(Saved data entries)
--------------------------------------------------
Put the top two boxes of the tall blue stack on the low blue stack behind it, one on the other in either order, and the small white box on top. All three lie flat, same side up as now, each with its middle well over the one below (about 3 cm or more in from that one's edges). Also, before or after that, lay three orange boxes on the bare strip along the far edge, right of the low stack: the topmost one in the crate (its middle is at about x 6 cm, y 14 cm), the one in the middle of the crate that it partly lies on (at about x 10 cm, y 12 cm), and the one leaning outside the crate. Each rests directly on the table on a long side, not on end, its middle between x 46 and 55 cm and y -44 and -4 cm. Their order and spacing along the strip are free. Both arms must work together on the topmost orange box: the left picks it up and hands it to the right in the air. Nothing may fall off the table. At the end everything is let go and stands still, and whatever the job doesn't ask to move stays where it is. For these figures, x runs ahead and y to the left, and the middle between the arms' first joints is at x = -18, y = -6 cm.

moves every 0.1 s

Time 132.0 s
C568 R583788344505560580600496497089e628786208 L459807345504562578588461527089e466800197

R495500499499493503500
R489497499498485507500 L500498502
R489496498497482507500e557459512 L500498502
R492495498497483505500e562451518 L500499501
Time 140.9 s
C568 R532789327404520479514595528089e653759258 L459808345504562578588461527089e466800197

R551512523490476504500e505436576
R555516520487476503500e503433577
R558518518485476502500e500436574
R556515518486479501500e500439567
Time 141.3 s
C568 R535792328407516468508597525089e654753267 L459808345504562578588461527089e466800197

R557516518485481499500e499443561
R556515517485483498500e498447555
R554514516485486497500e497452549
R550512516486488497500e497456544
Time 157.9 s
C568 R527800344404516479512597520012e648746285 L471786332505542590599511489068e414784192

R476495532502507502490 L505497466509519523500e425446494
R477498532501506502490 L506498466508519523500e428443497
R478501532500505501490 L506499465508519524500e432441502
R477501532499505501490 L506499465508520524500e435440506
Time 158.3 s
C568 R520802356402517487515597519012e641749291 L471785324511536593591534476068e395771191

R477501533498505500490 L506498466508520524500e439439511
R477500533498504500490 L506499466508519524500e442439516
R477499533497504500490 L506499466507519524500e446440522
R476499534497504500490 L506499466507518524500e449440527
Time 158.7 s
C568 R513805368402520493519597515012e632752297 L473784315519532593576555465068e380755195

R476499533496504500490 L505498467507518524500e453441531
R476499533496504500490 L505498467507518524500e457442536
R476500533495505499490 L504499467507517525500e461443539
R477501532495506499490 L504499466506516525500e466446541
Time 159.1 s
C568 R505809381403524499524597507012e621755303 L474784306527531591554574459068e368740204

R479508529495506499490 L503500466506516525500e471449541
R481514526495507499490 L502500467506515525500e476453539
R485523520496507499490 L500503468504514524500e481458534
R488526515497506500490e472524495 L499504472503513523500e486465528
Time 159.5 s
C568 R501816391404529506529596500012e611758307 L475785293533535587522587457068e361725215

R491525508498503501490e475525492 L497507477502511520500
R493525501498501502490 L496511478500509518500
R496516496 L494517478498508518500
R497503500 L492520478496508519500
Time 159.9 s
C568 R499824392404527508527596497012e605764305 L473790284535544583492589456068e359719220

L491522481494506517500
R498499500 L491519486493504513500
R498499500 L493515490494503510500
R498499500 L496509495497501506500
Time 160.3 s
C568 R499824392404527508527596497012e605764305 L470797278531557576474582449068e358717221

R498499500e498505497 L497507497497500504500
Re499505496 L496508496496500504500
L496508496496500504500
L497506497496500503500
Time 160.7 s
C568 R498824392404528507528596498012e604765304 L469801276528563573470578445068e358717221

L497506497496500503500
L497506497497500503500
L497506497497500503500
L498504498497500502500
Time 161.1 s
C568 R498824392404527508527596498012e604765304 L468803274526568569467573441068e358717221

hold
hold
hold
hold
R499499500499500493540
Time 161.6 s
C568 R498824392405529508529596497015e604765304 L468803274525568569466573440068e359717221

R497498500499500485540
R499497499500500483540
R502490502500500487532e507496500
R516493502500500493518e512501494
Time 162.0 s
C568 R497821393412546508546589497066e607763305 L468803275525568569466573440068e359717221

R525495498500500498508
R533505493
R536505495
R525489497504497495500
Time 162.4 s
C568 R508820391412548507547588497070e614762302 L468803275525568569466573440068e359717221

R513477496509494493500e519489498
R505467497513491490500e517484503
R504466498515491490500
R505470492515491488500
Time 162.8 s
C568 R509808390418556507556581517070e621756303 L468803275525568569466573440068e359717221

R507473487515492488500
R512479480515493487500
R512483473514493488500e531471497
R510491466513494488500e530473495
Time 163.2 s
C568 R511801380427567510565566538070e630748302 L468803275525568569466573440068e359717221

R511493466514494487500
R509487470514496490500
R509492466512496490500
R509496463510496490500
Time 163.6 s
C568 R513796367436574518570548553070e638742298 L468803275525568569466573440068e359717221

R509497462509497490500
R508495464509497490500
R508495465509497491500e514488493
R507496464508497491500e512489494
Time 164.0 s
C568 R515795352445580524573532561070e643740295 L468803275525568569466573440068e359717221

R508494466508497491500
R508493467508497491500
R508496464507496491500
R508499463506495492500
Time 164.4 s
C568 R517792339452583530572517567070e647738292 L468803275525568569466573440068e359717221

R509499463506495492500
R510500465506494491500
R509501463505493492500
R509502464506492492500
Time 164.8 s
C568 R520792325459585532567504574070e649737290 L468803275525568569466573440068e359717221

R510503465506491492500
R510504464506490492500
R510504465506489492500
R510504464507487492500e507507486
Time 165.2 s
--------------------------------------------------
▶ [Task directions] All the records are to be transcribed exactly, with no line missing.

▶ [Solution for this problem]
Put the top two boxes of the tall blue stack on the low blue stack behind it, one on the other in either order, and the small white box on top. All three lie flat, same side up as now, each with its middle well over the one below (about 3 cm or more in from that one's edges). Also, before or after that, lay three orange boxes on the bare strip along the far edge, right of the low stack: the topmost one in the crate (its middle is at about x 6 cm, y 14 cm), the one in the middle of the crate that it partly lies on (at about x 10 cm, y 12 cm), and the one leaning outside the crate. Each rests directly on the table on a long side, not on end, its middle between x 46 and 55 cm and y -44 and -4 cm. Their order and spacing along the strip are free. Both arms must work together on the topmost orange box: the left picks it up and hands it to the right in the air. Nothing may fall off the table. At the end everything is let go and stands still, and whatever the job doesn't ask to move stays where it is. For these figures, x runs ahead and y to the left, and the middle between the arms' first joints is at x = -18, y = -6 cm.

moves every 0.1 s

Time 132.0 s
C568 R583788344505560580600496497089e628786208 L459807345504562578588461527089e466800197

R495500499499493503500
R489497499498485507500 L500498502
R489496498497482507500e557459512 L500498502
R492495498497483505500e562451518 L500499501
Time 140.9 s
C568 R532789327404520479514595528089e653759258 L459808345504562578588461527089e466800197

R551512523490476504500e505436576
R555516520487476503500e503433577
R558518518485476502500e500436574
R556515518486479501500e500439567
Time 141.3 s
C568 R535792328407516468508597525089e654753267 L459808345504562578588461527089e466800197

R557516518485481499500e499443561
R556515517485483498500e498447555
R554514516485486497500e497452549
R550512516486488497500e497456544
Time 157.9 s
C568 R527800344404516479512597520012e648746285 L471786332505542590599511489068e414784192

R476495532502507502490 L505497466509519523500e425446494
R477498532501506502490 L506498466508519523500e428443497
R478501532500505501490 L506499465508519524500e432441502
R477501532499505501490 L506499465508520524500e435440506
Time 158.3 s
C568 R520802356402517487515597519012e641749291 L471785324511536593591534476068e395771191

R477501533498505500490 L506498466508520524500e439439511
R477500533498504500490 L506499466508519524500e442439516
R477499533497504500490 L506499466507519524500e446440522
R476499534497504500490 L506499466507518524500e449440527
Time 158.7 s
C568 R513805368402520493519597515012e632752297 L473784315519532593576555465068e380755195

R476499533496504500490 L505498467507518524500e453441531
R476499533496504500490 L505498467507518524500e457442536
R476500533495505499490 L504499467507517525500e461443539
R477501532495506499490 L504499466506516525500e466446541
Time 159.1 s
C568 R505809381403524499524597507012e621755303 L474784306527531591554574459068e368740204

R479508529495506499490 L503500466506516525500e471449541
R481514526495507499490 L502500467506515525500e476453539
R485523520496507499490 L500503468504514524500e481458534
R488526515497506500490e472524495 L499504472503513523500e486465528
Time 159.5 s
C568 R501816391404529506529596500012e611758307 L475785293533535587522587457068e361725215

R491525508498503501490e475525492 L497507477502511520500
R493525501498501502490 L496511478500509518500
R496516496 L494517478498508518500
R497503500 L492520478496508519500
Time 159.9 s
C568 R499824392404527508527596497012e605764305 L473790284535544583492589456068e359719220

L491522481494506517500
R498499500 L491519486493504513500
R498499500 L493515490494503510500
R498499500 L496509495497501506500
Time 160.3 s
C568 R499824392404527508527596497012e605764305 L470797278531557576474582449068e358717221

R498499500e498505497 L497507497497500504500
Re499505496 L496508496496500504500
L496508496496500504500
L497506497496500503500
Time 160.7 s
C568 R498824392404528507528596498012e604765304 L469801276528563573470578445068e358717221

L497506497496500503500
L497506497497500503500
L497506497497500503500
L498504498497500502500
Time 161.1 s
C568 R498824392404527508527596498012e604765304 L468803274526568569467573441068e358717221

hold
hold
hold
hold
R499499500499500493540
Time 161.6 s
C568 R498824392405529508529596497015e604765304 L468803274525568569466573440068e359717221

R497498500499500485540
R499497499500500483540
R502490502500500487532e507496500
R516493502500500493518e512501494
Time 162.0 s
C568 R497821393412546508546589497066e607763305 L468803275525568569466573440068e359717221

R525495498500500498508
R533505493
R536505495
R525489497504497495500
Time 162.4 s
C568 R508820391412548507547588497070e614762302 L468803275525568569466573440068e359717221

R513477496509494493500e519489498
R505467497513491490500e517484503
R504466498515491490500
R505470492515491488500
Time 162.8 s
C568 R509808390418556507556581517070e621756303 L468803275525568569466573440068e359717221

R507473487515492488500
R512479480515493487500
R512483473514493488500e531471497
R510491466513494488500e530473495
Time 163.2 s
C568 R511801380427567510565566538070e630748302 L468803275525568569466573440068e359717221

R511493466514494487500
R509487470514496490500
R509492466512496490500
R509496463510496490500
Time 163.6 s
C568 R513796367436574518570548553070e638742298 L468803275525568569466573440068e359717221

R509497462509497490500
R508495464509497490500
R508495465509497491500e514488493
R507496464508497491500e512489494
Time 164.0 s
C568 R515795352445580524573532561070e643740295 L468803275525568569466573440068e359717221

R508494466508497491500
R508493467508497491500
R508496464507496491500
R508499463506495492500
Time 164.4 s
C568 R517792339452583530572517567070e647738292 L468803275525568569466573440068e359717221

R509499463506495492500
R510500465506494491500
R509501463505493492500
R509502464506492492500
Time 164.8 s
C568 R520792325459585532567504574070e649737290 L468803275525568569466573440068e359717221

R510503465506491492500
R510504464506490492500
R510504465506489492500
R510504464507487492500e507507486
Time 165.2 s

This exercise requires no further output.